Through the stone of the tunnels, you cannot help sessing the vibration of screams.

But before you can force yourself to ignore this, there is another scream, nearer-by, a vibration that you perceive with eardrums and not sessapinae. Startled, you begin to dismantle the network—but not fast enough, not nearly, before something yanks at your yoke. Breaks it, throwing you and all the other roggas tumbling over each other and canceling one another’s toruses as you come out of alignment. What the rust? Something has ripped two of your number loose.

You open your eyes to find yourself sprawled on the wooden platform, one arm painfully twisted under you, your face pressed against a storage crate. Confused and groaning—your knees are weak, being the yoke is hard—you push yourself up. “Ykka? What was…?”

There is a sound beyond the crates. A gasp. A groan of wood from the platform beneath you, as something incomprehensibly heavy stresses the supports. A crunch of stone, so startlingly loud that you flinch even as you realize you’ve heard this sound before. Grabbing the edge of the crate and the wooden railing, you haul yourself up on one knee. That’s enough for you to see:

Hoa, in a pose that your mind immediately and half-consciously names Warrior, stands with one arm extended. From the hand dangles a head. A stone eater’s head, hair a curling coiffure in mother-of-pearl, face gone below the top lip. The rest of the stone eater, lower jaw on down, stands in front of Hoa, frozen in a posture of reaching for something. You can see Hoa’s face in partial side view. It isn’t moving or chewing, but there’s pale stone dust on his finely carved black-marble lips. There’s a divot about the size of a bite wound in what’s left of the stone eater’s nape. That was the familiar crunch.

An instant later the stone eater’s remains shatter, and you realize Hoa’s position has changed to put a fist through its torso. Then his eyes slide toward you.
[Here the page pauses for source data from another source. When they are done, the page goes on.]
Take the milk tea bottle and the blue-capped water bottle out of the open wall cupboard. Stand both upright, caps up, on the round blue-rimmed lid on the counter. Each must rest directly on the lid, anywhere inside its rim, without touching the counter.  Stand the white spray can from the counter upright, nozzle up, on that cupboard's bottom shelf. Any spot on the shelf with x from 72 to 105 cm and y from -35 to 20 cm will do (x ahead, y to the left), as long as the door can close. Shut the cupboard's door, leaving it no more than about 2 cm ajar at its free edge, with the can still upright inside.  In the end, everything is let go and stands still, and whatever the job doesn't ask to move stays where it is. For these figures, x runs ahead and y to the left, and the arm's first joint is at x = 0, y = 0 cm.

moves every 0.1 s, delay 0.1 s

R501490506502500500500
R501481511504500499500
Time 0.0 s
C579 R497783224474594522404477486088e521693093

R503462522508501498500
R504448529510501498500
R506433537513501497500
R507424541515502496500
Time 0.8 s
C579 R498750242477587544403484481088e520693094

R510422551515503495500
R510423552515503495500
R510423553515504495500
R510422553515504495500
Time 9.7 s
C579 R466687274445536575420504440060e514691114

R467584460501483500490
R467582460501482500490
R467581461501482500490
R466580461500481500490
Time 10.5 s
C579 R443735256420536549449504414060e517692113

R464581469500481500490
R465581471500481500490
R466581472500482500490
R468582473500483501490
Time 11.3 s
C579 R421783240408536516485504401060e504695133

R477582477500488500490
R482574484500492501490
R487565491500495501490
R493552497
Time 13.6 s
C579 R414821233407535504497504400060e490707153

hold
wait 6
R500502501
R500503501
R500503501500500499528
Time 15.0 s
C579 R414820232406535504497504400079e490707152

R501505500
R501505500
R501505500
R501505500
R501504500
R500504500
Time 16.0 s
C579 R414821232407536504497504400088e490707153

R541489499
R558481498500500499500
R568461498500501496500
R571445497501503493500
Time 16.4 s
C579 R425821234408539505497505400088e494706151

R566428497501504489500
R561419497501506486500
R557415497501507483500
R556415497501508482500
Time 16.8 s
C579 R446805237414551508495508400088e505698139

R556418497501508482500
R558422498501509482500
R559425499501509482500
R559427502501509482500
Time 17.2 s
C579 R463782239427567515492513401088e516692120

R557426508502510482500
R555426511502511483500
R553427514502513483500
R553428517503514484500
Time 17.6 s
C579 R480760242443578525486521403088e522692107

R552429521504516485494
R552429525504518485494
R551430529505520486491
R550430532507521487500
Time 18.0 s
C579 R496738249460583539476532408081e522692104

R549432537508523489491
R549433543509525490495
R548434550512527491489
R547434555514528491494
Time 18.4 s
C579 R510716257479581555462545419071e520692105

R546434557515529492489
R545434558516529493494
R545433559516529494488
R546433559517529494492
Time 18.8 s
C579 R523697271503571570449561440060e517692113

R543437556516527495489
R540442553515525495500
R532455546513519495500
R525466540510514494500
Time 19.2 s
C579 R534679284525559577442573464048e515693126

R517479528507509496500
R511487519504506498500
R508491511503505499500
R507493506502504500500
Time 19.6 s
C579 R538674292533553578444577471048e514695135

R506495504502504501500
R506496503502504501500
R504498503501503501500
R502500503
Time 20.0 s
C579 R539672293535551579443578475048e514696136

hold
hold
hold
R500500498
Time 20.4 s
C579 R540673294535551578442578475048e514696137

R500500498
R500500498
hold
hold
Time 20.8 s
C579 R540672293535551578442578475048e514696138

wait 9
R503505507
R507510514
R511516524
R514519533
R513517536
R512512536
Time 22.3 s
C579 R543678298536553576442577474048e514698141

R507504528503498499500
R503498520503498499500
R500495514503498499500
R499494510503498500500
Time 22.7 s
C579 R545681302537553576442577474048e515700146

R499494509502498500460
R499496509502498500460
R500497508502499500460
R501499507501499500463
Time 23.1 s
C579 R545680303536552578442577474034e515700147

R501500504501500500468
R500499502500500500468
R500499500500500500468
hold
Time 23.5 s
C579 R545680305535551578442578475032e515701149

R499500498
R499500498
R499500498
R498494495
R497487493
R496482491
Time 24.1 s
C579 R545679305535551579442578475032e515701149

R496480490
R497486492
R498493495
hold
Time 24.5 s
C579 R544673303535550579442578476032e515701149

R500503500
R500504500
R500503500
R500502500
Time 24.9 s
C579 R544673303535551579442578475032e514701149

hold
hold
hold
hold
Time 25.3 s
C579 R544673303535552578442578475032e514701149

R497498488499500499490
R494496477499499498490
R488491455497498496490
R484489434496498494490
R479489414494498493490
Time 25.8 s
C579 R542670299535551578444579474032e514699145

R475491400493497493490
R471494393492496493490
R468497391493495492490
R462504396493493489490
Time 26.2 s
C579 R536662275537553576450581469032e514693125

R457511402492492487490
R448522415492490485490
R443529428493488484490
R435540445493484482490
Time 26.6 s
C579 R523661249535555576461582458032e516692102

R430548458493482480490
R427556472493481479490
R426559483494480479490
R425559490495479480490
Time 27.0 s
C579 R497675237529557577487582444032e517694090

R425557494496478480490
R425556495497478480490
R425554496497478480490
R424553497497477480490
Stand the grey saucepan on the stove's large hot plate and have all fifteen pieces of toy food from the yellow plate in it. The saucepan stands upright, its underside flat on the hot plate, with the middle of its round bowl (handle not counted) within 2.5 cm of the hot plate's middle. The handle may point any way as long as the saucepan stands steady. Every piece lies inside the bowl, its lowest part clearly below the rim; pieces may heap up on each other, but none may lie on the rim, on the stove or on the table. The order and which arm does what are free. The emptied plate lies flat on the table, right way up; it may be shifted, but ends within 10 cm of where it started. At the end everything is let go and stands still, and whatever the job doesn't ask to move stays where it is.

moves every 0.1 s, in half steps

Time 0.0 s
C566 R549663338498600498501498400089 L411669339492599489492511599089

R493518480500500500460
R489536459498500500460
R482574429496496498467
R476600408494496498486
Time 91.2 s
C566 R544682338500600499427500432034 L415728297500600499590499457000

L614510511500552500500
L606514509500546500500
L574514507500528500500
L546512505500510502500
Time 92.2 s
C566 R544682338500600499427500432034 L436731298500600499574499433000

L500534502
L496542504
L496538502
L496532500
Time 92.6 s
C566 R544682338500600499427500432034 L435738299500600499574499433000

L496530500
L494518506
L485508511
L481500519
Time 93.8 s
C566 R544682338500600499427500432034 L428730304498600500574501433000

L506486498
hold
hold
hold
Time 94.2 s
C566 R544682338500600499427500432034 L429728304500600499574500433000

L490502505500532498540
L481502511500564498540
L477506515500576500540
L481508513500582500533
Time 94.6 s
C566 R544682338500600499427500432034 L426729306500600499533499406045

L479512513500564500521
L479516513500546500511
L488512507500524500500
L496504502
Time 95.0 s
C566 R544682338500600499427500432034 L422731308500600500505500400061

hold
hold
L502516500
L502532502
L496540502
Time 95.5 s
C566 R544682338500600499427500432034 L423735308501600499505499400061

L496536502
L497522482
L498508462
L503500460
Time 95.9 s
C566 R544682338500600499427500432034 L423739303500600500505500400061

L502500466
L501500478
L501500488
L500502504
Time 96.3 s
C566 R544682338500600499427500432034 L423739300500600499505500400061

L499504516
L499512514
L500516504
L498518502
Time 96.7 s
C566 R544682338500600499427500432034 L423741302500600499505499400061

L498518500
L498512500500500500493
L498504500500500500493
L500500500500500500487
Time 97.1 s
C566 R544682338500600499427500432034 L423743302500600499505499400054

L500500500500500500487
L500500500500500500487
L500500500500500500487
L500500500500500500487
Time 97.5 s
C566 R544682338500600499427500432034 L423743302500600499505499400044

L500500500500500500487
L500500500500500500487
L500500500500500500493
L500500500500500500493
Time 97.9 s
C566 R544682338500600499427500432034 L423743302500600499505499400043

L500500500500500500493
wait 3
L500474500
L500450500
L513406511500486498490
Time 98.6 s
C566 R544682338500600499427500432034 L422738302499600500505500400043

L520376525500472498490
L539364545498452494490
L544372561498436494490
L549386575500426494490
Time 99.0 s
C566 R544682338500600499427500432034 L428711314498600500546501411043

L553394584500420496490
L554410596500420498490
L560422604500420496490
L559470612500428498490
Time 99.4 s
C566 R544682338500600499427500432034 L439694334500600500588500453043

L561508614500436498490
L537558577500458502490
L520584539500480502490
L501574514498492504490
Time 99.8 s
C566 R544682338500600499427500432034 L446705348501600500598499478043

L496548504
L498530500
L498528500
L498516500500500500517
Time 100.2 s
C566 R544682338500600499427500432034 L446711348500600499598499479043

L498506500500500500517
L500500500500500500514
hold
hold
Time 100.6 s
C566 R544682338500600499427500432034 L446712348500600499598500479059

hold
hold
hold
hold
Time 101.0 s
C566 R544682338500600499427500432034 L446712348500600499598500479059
He doesn’t swallow that you can see, but then he doesn’t need his mouth to speak anyway. “Rennanis’s stone eaters are coming for Castrima’s orogenes.”

Oh, Evil Earth. You make yourself get up, though you feel light-headed and unsteady on your feet. “How many?”

“Enough.” Flick and Hoa’s head has turned away, toward Scenic Overlook. You look and see heavy fighting there—the people of Castrima fighting back against the Rennanese who’ve made it down the tunnel. You spy Danel among the attackers, laying on with twin longknives against two Strongbacks as nearby, Esni shouts for another crossbow; hers has jammed. She drops her useless weapon and draws a knapped agate knife that flashes white in the light, then throws herself into the Danel fight.